Elite musicians are rarely driven by obsessive compulsion. They're usually fueled by what psychologists call harmonious passion. Harmonious passion is taking joy in a process rather than feeling pressure to achieve an outcome.
-Adam Grant, Hidden Potential: The Science of Achieving Greater Things
This country has felt more stunned and doomed than at any time since the assassinations of the 1960s and the Vietnam War, and while a sense of foreboding may be appropriate, the hate is not. At some point, the hate becomes an elective. I was becoming insane, letting politicians get me whipped up into visions of revenge, perp walks, and jail. But it didn't work as a drug, neither calming nor animating me. There is no beauty or safety in hatred. As a long-term strategy, based on craziness, it's doomed.
No one can take this hatred off me. I have to surrender it every time I become aware of it. This will not go well, I know. But I don't want my life's ending to be that I was toxic and self-righteous, and I don't know if my last day here will be next Thursday or in twenty years. Whenever that day comes, I want to be living, insofar as possible, in the Wendell Berry words "Be joyful though you have considered all the facts," . . .
-Anne Lamott, Almost Everything: Notes on Hope
As we develop love, appreciation, and forgiveness for others over time, we may accidentally develop those things towards ourselves, too. While you might think it's a trick, having affection for one's goofy, crabby, annoying, lovely self is home. This has been my meager salvation.
That we are designed for joy is exhilarating, within reach, now or perhaps later today, after a nap, as long as we do not mistake excitement for joy. Joy is good cheer. My partner says joy and curiosity are the same thing.
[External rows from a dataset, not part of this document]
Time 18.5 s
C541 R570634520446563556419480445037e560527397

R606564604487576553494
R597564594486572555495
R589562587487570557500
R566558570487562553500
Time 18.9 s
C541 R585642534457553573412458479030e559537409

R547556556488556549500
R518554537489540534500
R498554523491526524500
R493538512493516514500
Joy is always a surprise, and often a decision.
-Anne Lamott, Almost Everything: Notes on Hope
For all the books on all the shelves of all the world's libraries, life must in the end be lived as a series of discrete moments and individual decisions. What we face may be complicated, but what we do about it is simple. "Do the right thing," Laura White told her son. "Do unto others," a teacher told his disciples, "as you would have them do unto you." . . .
How does one thrive through a maelstrom of change? By standing on ground that is permanent.
The ordinary surroundings of life which are esteemed by men (as their actions testify) to be the highest good, may be classed under the three heads — Riches, Fame, and the Pleasures of Sense: with these three the mind is so absorbed that it has little power to reflect on any different good. . . . But love for an object eternal and infinite feeds the mind with joy alone, and a joy which is free from all sorrow. This is something greatly to be desired and to be sought with all our strength.
29. For a life that is sound and secure, cultivate a thorough insight into things and discover their essence, matter, and cause; put your whole heart into doing what is just, and speaking what is true; and for the rest, know the joy of life by piling good deed on good deed until no rift or cranny appears between them.
-Marcus Aurelius, Meditations, Book Twelve
Join with those who have never said: "Right, that's it. I'm going no further," because as sure as spring follows winter, nothing ever ends; after achieving your objective, you must start again, always using everything you have learned along the way.
Join with those who sing, tell stories, take pleasure in life, and have joy in their eyes, because joy is contagious and can prevent others from becoming paralyzed by depression, loneliness, and difficulties.